Come on, the Internet has plenty of stuff that makes one depressed without any need to get abused or even communicate with anyone.
You’re so smart.
Well, it’s all relative. Compared to you, for instance, certainly.
HeartyBeast@kbin.social 1 year ago
Some psychologists even dismiss the fact.
Yeh. I don't think you're quite sure what the word "fact" means
Shalakushka@kbin.social 1 year ago
I'm sure you actually know a lot about psychology and aren't an armchair philosopher or anything. Wanna show us some of your papers? It should be easy to get published in a psych journal if it's just astrology, right?
fosforus@sopuli.xyz 1 year ago
Yeah, probably quite easy.
cambridge.org/…/E7EEC586335D0D499D6A88AA05D3915C
But I guess this partially shows that at least some psychologists are on top of the problem.
autotldr@lemmings.world [bot] 1 year ago
This is the best summary I could come up with:
In figures that Angela Salt, the UK movement’s chief executive, said showed “girls and young women have been let down”, only 17% aged seven to 21 now feel very happy compared with 40% in 2009.
Despite multiple campaigns to change the way female body image is depicted, two-thirds of 11 to 21-year-olds “sometimes feel ashamed of the way I look because I’m not like girls and women in the media” – up from half five years ago.
In several worrying findings suggesting backsliding on gender equality, the number of girls and women who think they are mostly given the same opportunities to do things as boys and men of the same age has fallen since 2009.

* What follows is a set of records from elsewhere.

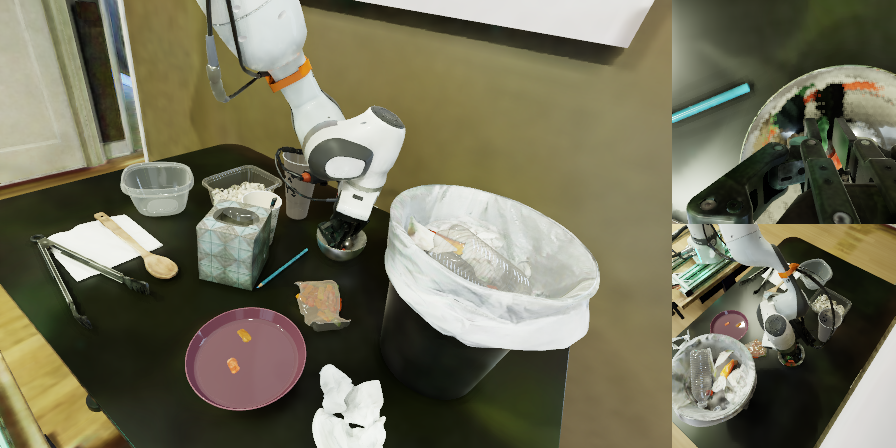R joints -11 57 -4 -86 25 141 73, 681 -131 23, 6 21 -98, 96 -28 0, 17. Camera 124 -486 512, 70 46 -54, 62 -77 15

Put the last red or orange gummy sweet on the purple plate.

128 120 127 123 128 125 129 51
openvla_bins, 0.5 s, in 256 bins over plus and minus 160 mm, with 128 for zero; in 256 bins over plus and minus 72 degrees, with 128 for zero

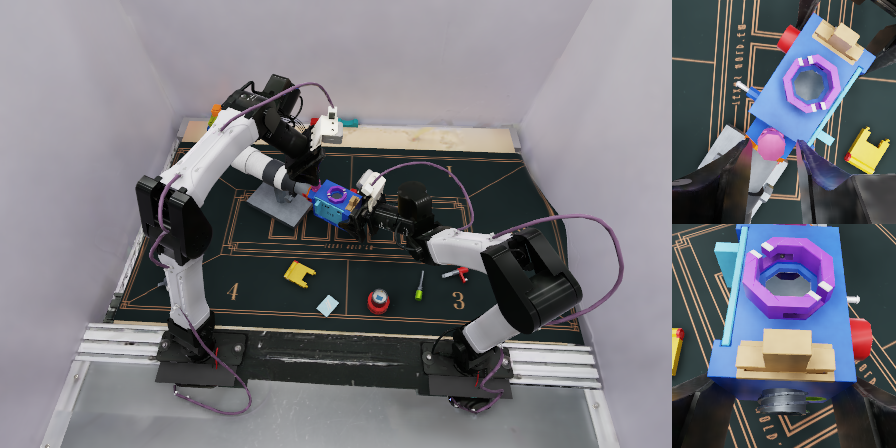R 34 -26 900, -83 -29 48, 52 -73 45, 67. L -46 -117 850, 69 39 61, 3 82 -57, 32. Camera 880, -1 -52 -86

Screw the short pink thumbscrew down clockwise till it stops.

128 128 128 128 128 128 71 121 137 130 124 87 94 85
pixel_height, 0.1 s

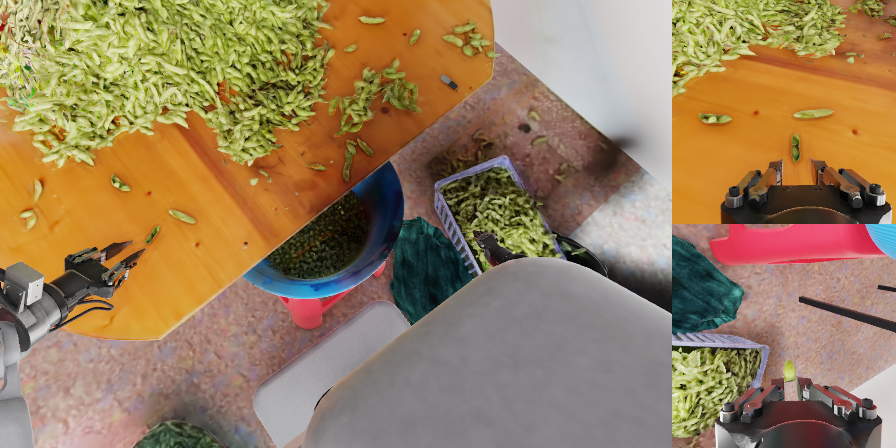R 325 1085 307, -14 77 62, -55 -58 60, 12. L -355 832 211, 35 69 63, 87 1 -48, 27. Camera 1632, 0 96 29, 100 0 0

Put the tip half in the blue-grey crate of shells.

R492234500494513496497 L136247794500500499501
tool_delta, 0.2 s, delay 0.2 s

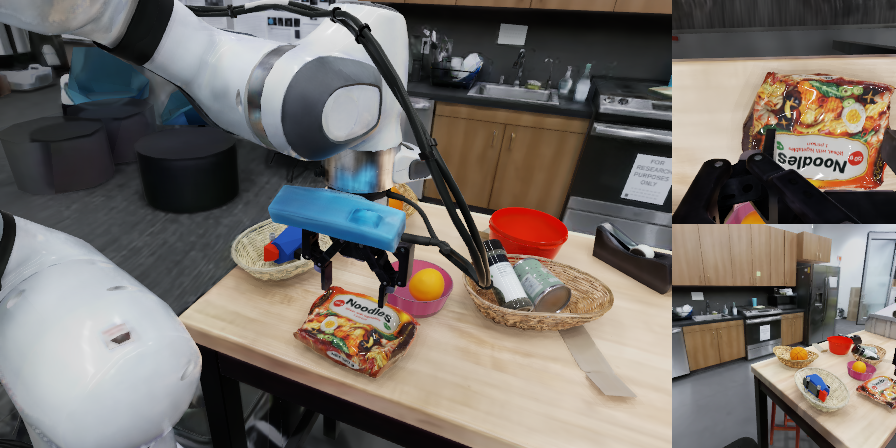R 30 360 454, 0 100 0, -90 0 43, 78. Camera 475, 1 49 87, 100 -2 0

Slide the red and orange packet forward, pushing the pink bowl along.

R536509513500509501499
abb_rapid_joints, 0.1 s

“The pressures on girls, particularly in terms of appearance, online harms and sexual harassment, felt particularly resonant as I have watched multiple members in my own Girlguiding units struggle with these issues,” she said.
ChildLine, the charity which runs the 0800 1111 helpline, said the results “reinforce how essential the upcoming online safety bill will be in ensuring girls can use social media platforms without the fear of suffering sexism and abuse.”
“The findings from this survey are sobering and echo the concerns that our trained ChildLine counsellors hear on a daily basis,” said Kieran Lyons, service head.
The original article contains 651 words, the summary contains 214 words. Saved 67%. I’m a bot and I’m open source!
byroon@lemmy.world 1 year ago
I appreciate the concerns around body-image and especially consent are important ones. Nonetheless I find it slightly odd that an article about how happiness has declined since specifically 2009 doesn’t mention the 13 years of Tory rule and austerity we’ve had in that time.